中国で食材と戯る。(18) 毛蟹
” 毛蟹 " 2018.1
中国では、” 毛蟹 mao xie マォシエ " といえば河の蟹、上海蟹を指すことが多い。
私たちの知る海の毛蟹は、” 紅毛蟹 hong mao xie ホンマォシエ "と呼び分ける。
河蟹は、熱を加えれば甲羅が赤くなるが、毛は赤くならないから。
” 北海道毛蟹 " 、” 朝鮮毛蟹 " など海外の産地名が入れて呼び分けることも。

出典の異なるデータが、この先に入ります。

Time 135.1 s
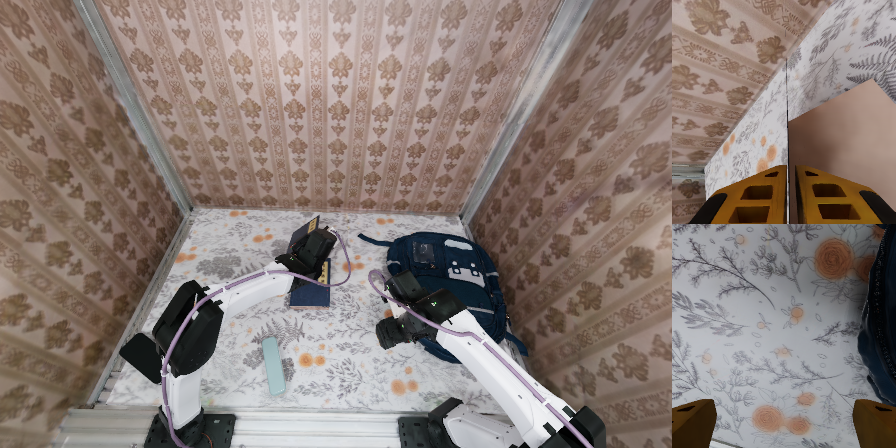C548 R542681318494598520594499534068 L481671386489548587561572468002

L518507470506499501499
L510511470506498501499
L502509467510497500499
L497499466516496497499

上海にいた頃に、すでに中国に毛蟹が入って来ていた。タラバも然り、朝鮮半島もの、あるいはロシア産のモノ。北寄りの冷たい海のモノ。
北海道を含め、揚がった先、人間が勝手に海域に引いた線で国籍が変わる蟹達、魚達。彼らには、どこの国の人に食される、どこの国に納税貢献するかも、知らない話なのだ。
上記写真の蟹は、2018年1月常州で手にした、おそらく中国の養殖物。
ローカルの市場ではなく、普段利用する日本食材を扱う仲介業者のもの。業者は相変わらず、産地や素性を知らないのか、或いは伏せるのか、情報が無い中、自分で推測。

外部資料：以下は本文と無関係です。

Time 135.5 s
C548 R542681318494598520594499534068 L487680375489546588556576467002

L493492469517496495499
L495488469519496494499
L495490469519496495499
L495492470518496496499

何となく薄白い殻と、やや未発達気味に見えるハサミ。多分、これも国内養殖を始めたか?
それでも、鮮度の良いもの。店で使ってみた。
” 毛蟹の茶碗蒸し "
蟹のむき身、炊いた椎茸、卵液に出汁を加えて蒸す。茶碗” ではないか。。。
” 毛蟹の甲羅 海鮮寄せ寿司 "
" 毛蟹の甲羅酒 "
” 毛蟹の天津飯 "
” 毛蟹と鰻のバラ蒸し寿司 "
写真に画質差があるが、どれも店で私が作り撮影したもの、違う機会の写真をまとめてアップしました。ご理解の程。

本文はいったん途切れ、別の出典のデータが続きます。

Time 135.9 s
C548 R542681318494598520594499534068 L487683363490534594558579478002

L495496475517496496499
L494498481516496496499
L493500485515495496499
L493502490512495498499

味ですが、一通りの料理にアレンジして問題ないもの。風味は北海道で食べていたものよりは淡白な感じ。味噌に関して更に淡白で、味噌に期待しなければ有効な食材かと思えたのでありました。
上海蟹など、生きた河蟹を近所の市場で買って、家で蒸して食べる日常がある中国の人達には、北海道の”茹で蟹”のように塩水で炊きおいたものを冷ましておいても売れません。その場で火入れすることが店で扱うポイントになってきます。
北海道の茹で蟹は、釜に大量の蟹を高密度で炊き上げ、旨みの中で茹でることができるので冷めてもその旨みが身に落ち着き、美味しいものになります。
店で鍋に綺麗なお湯を張り、茹でても旨みの流失しか起こりません。ここではオーダーを受けて、生きたものを蒸すのが正解です。
まぁ、あれこれ扱う方法を考え、売る方法を探る。戦いの日々は続くのありました。。。